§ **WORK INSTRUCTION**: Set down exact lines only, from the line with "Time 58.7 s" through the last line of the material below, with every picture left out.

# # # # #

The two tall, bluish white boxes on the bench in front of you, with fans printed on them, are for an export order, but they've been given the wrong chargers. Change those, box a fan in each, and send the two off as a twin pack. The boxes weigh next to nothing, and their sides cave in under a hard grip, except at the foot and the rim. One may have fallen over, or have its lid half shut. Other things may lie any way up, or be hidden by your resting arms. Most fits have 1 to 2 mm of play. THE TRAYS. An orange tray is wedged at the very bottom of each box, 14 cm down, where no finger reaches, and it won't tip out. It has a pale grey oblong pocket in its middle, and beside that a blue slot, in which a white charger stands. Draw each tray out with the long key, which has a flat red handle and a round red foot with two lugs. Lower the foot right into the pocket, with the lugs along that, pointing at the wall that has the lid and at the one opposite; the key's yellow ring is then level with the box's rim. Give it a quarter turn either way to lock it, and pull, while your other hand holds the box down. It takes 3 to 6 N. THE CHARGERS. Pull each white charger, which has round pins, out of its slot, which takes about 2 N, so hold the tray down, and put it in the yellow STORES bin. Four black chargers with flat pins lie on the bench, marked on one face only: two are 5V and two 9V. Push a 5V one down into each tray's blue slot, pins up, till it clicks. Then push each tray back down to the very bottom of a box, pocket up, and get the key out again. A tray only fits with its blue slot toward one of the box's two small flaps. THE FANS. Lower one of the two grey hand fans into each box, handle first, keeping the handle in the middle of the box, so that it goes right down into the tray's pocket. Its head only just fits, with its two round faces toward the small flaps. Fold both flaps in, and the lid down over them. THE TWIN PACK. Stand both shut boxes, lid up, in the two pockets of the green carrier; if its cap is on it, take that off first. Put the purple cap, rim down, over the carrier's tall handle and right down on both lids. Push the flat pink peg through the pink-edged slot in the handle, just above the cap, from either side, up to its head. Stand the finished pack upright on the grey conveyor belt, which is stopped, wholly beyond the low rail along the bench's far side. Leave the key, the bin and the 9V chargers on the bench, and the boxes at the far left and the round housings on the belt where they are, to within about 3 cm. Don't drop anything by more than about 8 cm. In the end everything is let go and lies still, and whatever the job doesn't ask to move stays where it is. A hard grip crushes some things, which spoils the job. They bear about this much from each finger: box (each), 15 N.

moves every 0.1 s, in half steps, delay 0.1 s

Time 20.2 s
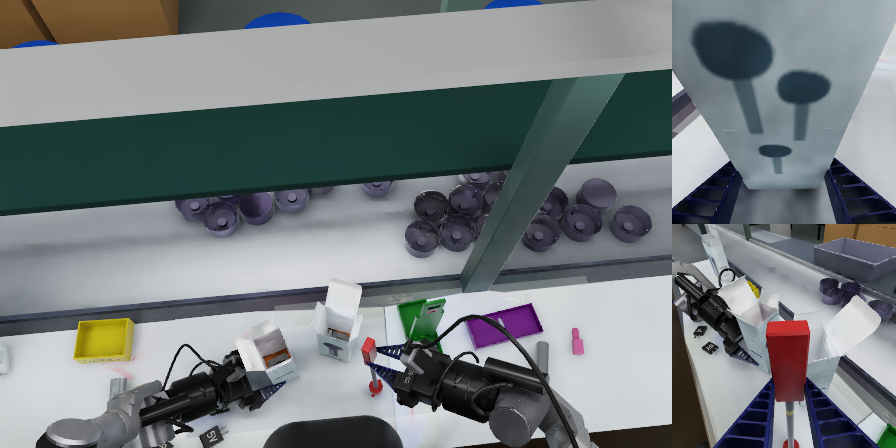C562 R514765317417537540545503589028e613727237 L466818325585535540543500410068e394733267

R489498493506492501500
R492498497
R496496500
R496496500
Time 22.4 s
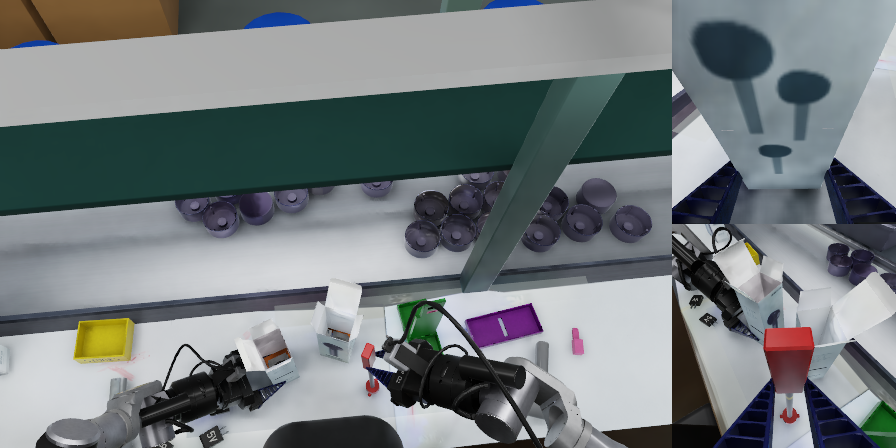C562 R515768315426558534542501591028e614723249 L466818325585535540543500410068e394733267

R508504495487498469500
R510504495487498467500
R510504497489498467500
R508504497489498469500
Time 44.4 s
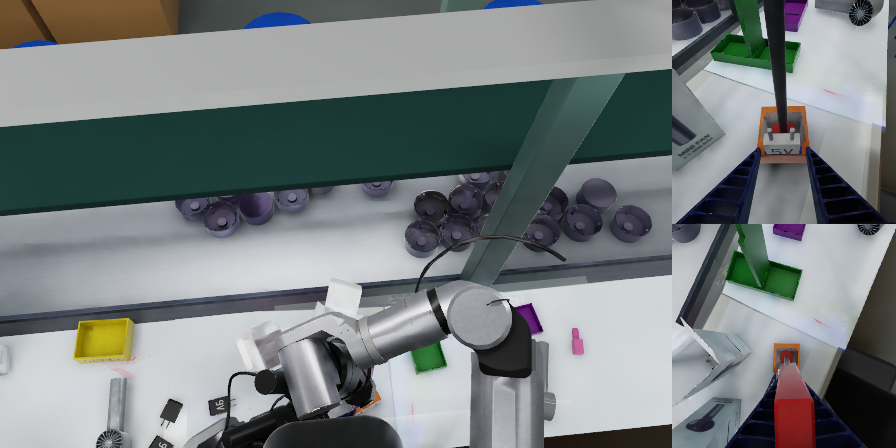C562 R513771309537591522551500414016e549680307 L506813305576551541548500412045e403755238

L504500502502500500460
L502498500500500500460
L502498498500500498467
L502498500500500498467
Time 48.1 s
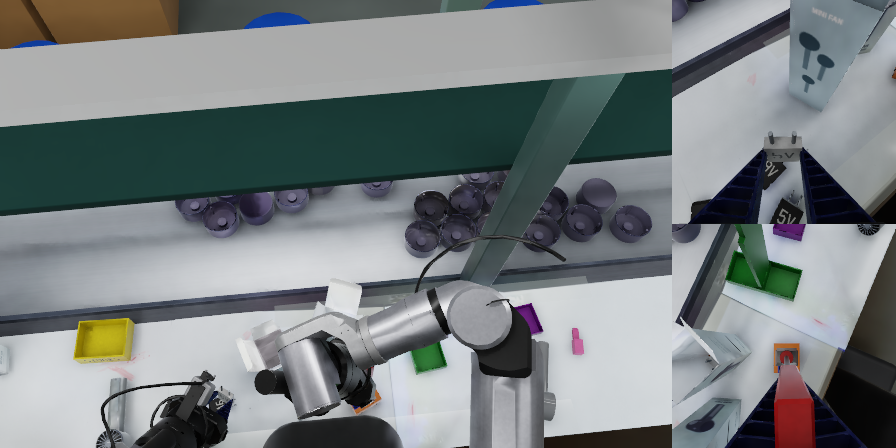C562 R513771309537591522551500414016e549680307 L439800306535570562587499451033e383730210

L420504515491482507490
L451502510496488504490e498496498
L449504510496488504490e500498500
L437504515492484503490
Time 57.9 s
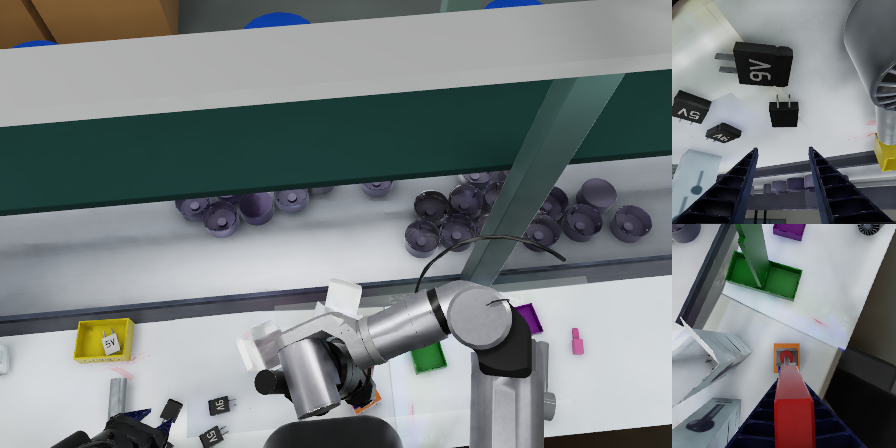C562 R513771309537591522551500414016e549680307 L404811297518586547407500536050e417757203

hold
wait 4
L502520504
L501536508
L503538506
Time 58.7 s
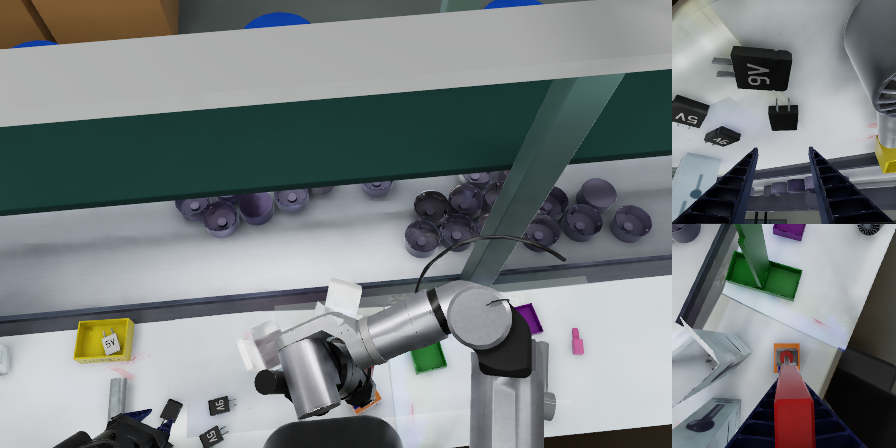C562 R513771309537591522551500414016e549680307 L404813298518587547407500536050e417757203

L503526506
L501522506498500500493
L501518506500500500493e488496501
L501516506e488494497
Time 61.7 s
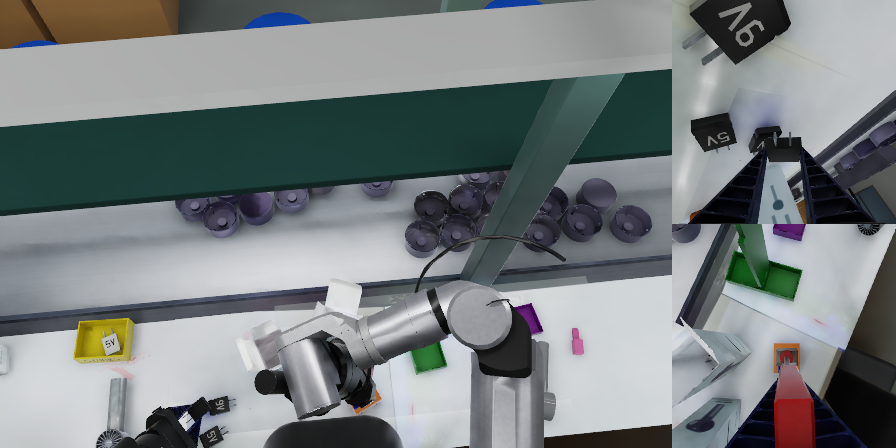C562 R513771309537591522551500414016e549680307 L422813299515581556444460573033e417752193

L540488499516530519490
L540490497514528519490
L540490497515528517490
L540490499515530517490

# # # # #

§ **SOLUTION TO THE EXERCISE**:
Time 58.7 s
C562 R513771309537591522551500414016e549680307 L404813298518587547407500536050e417757203

L503526506
L501522506498500500493
L501518506500500500493e488496501
L501516506e488494497
Time 61.7 s
C562 R513771309537591522551500414016e549680307 L422813299515581556444460573033e417752193

L540488499516530519490
L540490497514528519490
L540490497515528517490
L540490499515530517490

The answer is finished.